Chaos was beginning to ripple through the valley. Far from the silent hunt in the north, two disciples from the Crimson Cloud Sect were cornered by a furious Raging Tiger team.
"Where is he?!" a tiger disciple with a fresh scar on his cheek demanded. "We know you lesser clans would curry favor with the Azure Dragons! Did their ghost pass this way?"
"We've seen no one!" the Crimson Cloud disciple protested, his hands up in surrender. "We've been tracking a Three-Tailed Fox all morning!"
The confrontation was pointless, born of Hu Jin's impotent rage, and it was happening all over the valley. Smaller clans found their hunts disrupted and their disciples harassed. The fragile ecosystem of the trial was breaking down, all because of one person's actions.

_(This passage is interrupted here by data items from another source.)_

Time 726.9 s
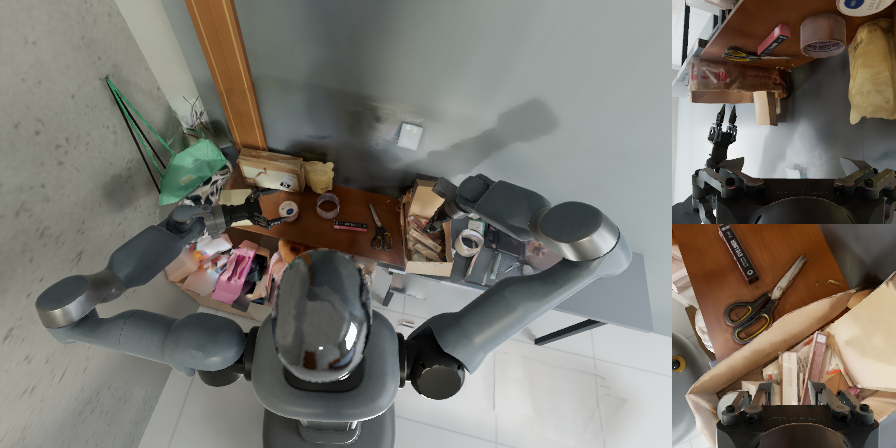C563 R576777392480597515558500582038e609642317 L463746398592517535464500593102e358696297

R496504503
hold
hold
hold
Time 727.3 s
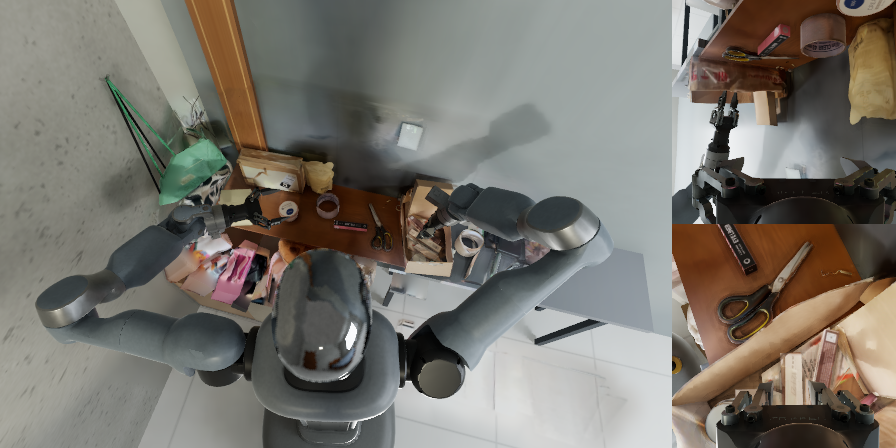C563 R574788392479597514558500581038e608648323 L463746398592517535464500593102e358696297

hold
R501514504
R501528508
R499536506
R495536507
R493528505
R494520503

Meanwhile, Jian Qiao listened to a different rumor, one whispered between two disciples from the Golden Blade Sect as they tended their wounded nearby.
"...scared the life out of us," one said, his voice hushed. "We were stalking a Steel-Back Ape near the Eastern Falls. Suddenly, this mist rolled in. Thick and dead silent. It wasn't natural."
"What did you do?" his companion asked.
"We ran, of course! When we came back an hour later, the mist was gone. But the ape… it was dead. Not a mark on it, not a scratch. Its beast core was still inside, untouched."
"Strange. So what was taken?"
The disciple shuddered. "That's the thing. Nothing we could see. But Old Man Feng, you know, the one who knows about obscure spiritual herbs? He said the ground around the ape felt… hollow. He said it was as if its 'Spiritual Root' had been pulled right out of it. He said only grandmasters or those with a bizarre inheritance would even know how to do that, let alone want to."
Jian Qiao froze. A silent mist. A kill with no visible wounds. The theft of an esoteric spiritual essence instead of the valuable core. This was not Jian Feng's style. His methods were efficient, logical, and grounded. This was… ethereal. It was another ghost, playing an entirely different game on the same board.
Gui Ren's team eventually converged on the game trail. Disciple Zhao pointed to the obvious footprint. "Senior Brother, the trail is clear here. He's getting careless."
Gui Ren didn't move. He stared at the footprint, then at the artfully placed thread on the branch. He saw the path stretching ahead into the rocky terrain. It was a perfect trail. Too perfect. A panicked boy would leave a messy trail. A cunning man would leave no trail. Only a provocateur would leave a trail that looked like a panicked boy made it.
This wasn't a trail. It was a message. It was a question. Are you smart enough to see the trap?
A slow, cold smile, more chilling than any frown, touched Gui Ren's lips. His opponent was more magnificent than he had imagined.
"Follow it," he commanded, his voice filled with a newfound, dangerous excitement. "Cautiously. Let us see what lesson he wishes to teach us."